Gordon enjoyed an affinity to ceramics in addition to his watercolor work.
“Having a love for nature — creating with clay is a real joy!” he said. “I am always striving to create ‘one of a kind’ art pieces, keeping in “repetition with constant variation.
“It is my hope that each creative art work displayed can serve as a teaching experience and I constantly use them as  I work with and teach other students and artists.”
His lasting remark for any student is to “get up in the morning and feel like what you’re doing is the best you can do, and enjoy what you do. You have your whole life ahead, and you should make it worth while.”
Rae said she believed artwork was a perfect way to interpret the world she lived in.
“The world is like a magical carousel of images, light, and color,” she said. “Watercolors have the wonderful possibilities of overlapping and overpainting transparency, as well as the ability to be dark, rich, and more opaque color.
“Personal fascination with the sheer beauty of form, color, texture, and design motivates me to paint sometimes in a more traditional way — other times more inventive and obviously searching. As a painter, I hope to be always more inventive, original and skillful, representing my vision and love for the world in which we live.”
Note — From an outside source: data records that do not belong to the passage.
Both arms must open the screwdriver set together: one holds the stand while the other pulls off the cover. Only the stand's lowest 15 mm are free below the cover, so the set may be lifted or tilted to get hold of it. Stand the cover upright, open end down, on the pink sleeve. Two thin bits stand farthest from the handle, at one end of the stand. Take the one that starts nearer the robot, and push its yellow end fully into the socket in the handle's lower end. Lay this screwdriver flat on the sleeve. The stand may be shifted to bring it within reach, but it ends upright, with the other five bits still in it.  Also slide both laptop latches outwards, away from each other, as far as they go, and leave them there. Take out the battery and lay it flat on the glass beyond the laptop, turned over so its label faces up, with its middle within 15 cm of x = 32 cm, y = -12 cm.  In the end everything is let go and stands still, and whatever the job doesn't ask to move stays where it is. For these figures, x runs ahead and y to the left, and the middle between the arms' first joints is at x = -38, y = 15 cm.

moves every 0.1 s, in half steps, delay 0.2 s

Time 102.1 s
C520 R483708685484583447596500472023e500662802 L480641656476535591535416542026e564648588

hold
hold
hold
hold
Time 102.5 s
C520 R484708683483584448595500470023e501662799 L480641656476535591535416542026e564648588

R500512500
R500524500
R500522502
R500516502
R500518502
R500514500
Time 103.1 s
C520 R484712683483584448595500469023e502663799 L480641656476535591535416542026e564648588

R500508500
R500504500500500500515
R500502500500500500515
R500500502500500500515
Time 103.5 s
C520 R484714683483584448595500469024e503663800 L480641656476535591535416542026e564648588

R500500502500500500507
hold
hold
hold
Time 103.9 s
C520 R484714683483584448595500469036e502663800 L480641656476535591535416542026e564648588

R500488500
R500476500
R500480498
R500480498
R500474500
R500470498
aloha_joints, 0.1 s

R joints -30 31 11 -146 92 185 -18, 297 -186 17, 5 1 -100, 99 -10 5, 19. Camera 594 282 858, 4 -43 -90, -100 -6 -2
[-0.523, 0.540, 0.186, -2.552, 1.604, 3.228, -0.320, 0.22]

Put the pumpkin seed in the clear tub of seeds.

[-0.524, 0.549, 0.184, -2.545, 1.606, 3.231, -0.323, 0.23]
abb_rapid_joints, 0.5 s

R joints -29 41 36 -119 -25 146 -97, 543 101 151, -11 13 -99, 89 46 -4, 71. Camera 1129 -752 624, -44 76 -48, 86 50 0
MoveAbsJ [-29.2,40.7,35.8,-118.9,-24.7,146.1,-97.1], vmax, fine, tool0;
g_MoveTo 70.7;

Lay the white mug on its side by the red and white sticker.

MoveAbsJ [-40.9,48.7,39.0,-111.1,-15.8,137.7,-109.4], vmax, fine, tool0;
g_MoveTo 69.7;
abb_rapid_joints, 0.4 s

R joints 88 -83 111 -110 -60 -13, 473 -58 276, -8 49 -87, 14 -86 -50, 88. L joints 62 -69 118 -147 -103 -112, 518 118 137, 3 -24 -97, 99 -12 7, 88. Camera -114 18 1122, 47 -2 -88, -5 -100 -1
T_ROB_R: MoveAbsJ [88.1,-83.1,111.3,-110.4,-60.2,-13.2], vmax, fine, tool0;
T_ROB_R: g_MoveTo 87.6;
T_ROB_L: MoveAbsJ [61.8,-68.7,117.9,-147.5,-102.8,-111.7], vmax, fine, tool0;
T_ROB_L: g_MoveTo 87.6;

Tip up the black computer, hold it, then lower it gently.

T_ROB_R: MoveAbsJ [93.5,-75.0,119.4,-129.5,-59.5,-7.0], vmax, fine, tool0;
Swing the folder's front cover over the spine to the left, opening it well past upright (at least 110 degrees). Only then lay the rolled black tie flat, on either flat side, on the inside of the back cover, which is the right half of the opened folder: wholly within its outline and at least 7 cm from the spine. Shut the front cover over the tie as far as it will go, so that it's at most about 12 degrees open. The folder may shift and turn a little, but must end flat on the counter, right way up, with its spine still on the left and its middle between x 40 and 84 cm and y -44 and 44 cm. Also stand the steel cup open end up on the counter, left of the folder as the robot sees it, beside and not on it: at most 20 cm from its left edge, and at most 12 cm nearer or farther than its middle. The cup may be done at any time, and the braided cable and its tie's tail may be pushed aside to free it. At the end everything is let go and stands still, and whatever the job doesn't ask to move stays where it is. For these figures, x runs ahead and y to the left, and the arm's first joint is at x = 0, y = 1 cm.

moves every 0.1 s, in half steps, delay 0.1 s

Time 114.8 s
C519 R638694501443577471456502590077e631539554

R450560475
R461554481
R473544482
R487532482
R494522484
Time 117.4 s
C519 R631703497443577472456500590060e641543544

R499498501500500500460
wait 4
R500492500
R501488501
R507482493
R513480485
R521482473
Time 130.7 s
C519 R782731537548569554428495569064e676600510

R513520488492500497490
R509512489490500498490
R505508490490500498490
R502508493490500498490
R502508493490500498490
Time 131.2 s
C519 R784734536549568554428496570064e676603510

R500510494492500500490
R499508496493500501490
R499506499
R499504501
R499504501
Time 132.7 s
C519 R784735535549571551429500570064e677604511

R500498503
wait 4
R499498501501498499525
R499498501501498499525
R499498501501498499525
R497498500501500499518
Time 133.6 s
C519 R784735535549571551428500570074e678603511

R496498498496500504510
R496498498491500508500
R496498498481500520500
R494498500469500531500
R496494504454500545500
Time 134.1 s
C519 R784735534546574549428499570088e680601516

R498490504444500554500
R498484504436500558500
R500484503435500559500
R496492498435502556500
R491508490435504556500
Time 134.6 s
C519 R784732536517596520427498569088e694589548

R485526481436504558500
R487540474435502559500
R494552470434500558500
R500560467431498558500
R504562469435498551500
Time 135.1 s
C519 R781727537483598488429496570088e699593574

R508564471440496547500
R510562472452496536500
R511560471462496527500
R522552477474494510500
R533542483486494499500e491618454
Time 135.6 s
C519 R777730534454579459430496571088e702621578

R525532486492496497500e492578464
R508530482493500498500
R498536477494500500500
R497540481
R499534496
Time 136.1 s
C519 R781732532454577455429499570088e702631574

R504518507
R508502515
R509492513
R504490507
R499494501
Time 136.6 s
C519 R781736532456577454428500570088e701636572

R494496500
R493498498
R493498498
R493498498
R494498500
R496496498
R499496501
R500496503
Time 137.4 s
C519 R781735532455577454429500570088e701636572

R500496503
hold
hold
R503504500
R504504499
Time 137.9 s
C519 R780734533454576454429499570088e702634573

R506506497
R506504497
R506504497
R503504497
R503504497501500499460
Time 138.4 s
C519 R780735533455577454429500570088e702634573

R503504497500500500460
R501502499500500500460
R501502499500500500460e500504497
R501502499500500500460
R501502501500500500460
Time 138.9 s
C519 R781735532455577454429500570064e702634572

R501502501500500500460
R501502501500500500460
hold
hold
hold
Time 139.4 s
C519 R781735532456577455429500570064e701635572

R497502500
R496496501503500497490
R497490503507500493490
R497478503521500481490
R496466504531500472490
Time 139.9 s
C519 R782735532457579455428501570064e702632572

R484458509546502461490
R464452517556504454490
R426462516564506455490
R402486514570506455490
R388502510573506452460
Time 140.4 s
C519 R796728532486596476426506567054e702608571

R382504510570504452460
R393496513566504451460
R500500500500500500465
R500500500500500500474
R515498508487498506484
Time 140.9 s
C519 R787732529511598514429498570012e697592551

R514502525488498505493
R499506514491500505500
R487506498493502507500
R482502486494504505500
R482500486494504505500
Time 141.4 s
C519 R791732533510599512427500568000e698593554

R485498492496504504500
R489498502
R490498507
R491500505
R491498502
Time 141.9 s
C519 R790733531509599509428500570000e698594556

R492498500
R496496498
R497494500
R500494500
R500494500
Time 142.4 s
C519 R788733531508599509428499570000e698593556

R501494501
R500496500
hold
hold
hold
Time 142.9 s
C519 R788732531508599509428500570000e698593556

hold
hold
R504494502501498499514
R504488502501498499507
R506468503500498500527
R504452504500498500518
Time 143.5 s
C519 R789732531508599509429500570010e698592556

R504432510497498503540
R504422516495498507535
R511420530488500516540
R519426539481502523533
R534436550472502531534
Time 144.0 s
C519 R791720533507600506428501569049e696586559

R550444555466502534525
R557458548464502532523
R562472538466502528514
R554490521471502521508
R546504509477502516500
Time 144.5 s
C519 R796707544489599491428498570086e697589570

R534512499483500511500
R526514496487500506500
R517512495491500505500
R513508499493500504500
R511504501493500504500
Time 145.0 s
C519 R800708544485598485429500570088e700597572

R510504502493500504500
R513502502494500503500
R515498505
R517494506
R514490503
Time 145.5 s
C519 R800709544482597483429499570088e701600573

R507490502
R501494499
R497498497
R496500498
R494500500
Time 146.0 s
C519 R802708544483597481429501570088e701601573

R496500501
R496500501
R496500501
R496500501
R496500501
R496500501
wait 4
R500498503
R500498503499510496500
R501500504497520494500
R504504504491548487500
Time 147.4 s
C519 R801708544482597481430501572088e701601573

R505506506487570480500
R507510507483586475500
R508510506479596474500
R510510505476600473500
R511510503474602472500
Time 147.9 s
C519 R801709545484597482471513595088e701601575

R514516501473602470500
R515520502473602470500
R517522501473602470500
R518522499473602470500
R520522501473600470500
Their artworks were displayed at the Kansas State Fair in Hutchinson, in the City Arts in ‘Old Town’ Wichita, and the Kansas International Water Competition at the Center for Arts in Wichita. They were featured artists at the Robbins Center at Fort Hays State University.
When the historic Wilson Opera House burned in Nov. 6, 2009 fire, Wilson native Gordon Zahradnik led a group that  cleared the debris. At the time, Zahradnik said he had “pure Czech genealogy” on both his mother’s and father’s sides.
The ground floor of the century-old polka dance hall served for decades as the gathering place for Czech dinners, wedding dances and funerals and lodge meetings. The basement housed a collection of Czech artifacts and photo scrapbooks.